Ces doutes, ces anxiétés jetaient sur l’avenir de la jeune femme un voile épais que son esprit se fatiguait à vouloir percer.

— Lady Penrhyn, permettez-moi de vous présenter mistress Christison de Dunleath et miss Christison.

Ces seuls mots, prononcés par lady Macfarren au moment où on se mettait à table pour dîner, firent tressaillir Eleanor. Elle avait devant elle la veuve et la fille de cet homme d’affaires auquel David attribuait la ruine de son père, et qui, du produit de ses rapines, avait acheté ce Dunleath, l’objet de tant de désirs auxquels la pupille de David s’était si ardemment associée. Mistress Christison n’avait rien de remarquable qu’une sorte de bienveillance banale et bavarde. La fille était, des pieds à la tête, une vieille fille. Depuis l’âge de seize ans, elle songeait au mariage, et il y avait vingt-neuf ans qu’elle y songeait en vain : non qu’elle n’eût trouvé maint et maint parti dont elle eût pu s’accommoder avec des prétentions un peu moins hautes et un moins vif désir de gagner sur le marché ; mais il s’était toujours trouvé que, lorsqu’un prétendant s’offrait à Tabitha Christison, il était de ceux qu’elle jugeait indignes d’aspirer à sa main, — et que cette main si précieuse n’avait jamais été sollicitée par ceux que Tabitha Christison, dans le secret de son ame, appelait à l’honneur de la posséder.
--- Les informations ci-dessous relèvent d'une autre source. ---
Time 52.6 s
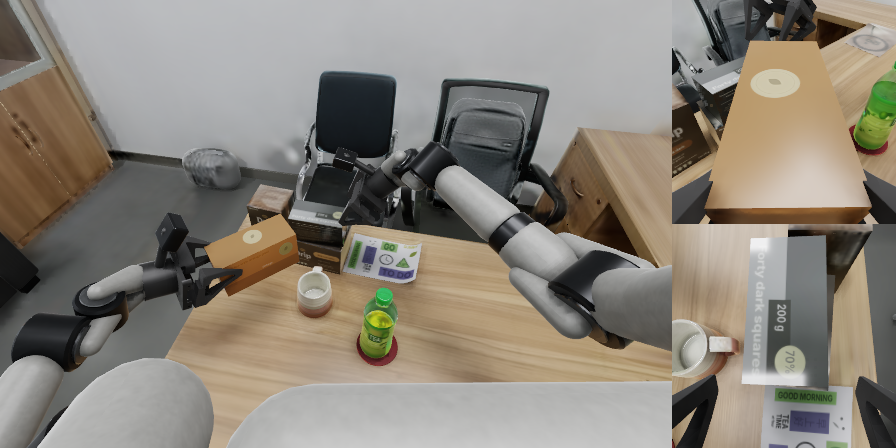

Or, s’il est des vieilles filles à qui rien ne manque, pour figurer au calendrier, que la canonisation, — tendres et nobles ames qui, par des liens volontaires et sacrés, remplacent le joug conjugal, sœurs de charité près des malades, mères d’adoption pour l’orphelin, auxiliaires bénis d’une veuve chargée de famille, — il est une autre race de vierges surannées, toujours complotant, toujours médisant, toujours mêlées à toutes sortes d’intrigues, confites en flatteries, gonflées de fiel et de jalouses fureurs, impatronisées chez les autres en dépit de toute résistance, de tout mauvais procédé, de toute insinuation fâcheuse, et, comme le ver au cœur du fruit, insectes immondes au cœur des familles, rongeant et gâtant à plaisir les plus belles.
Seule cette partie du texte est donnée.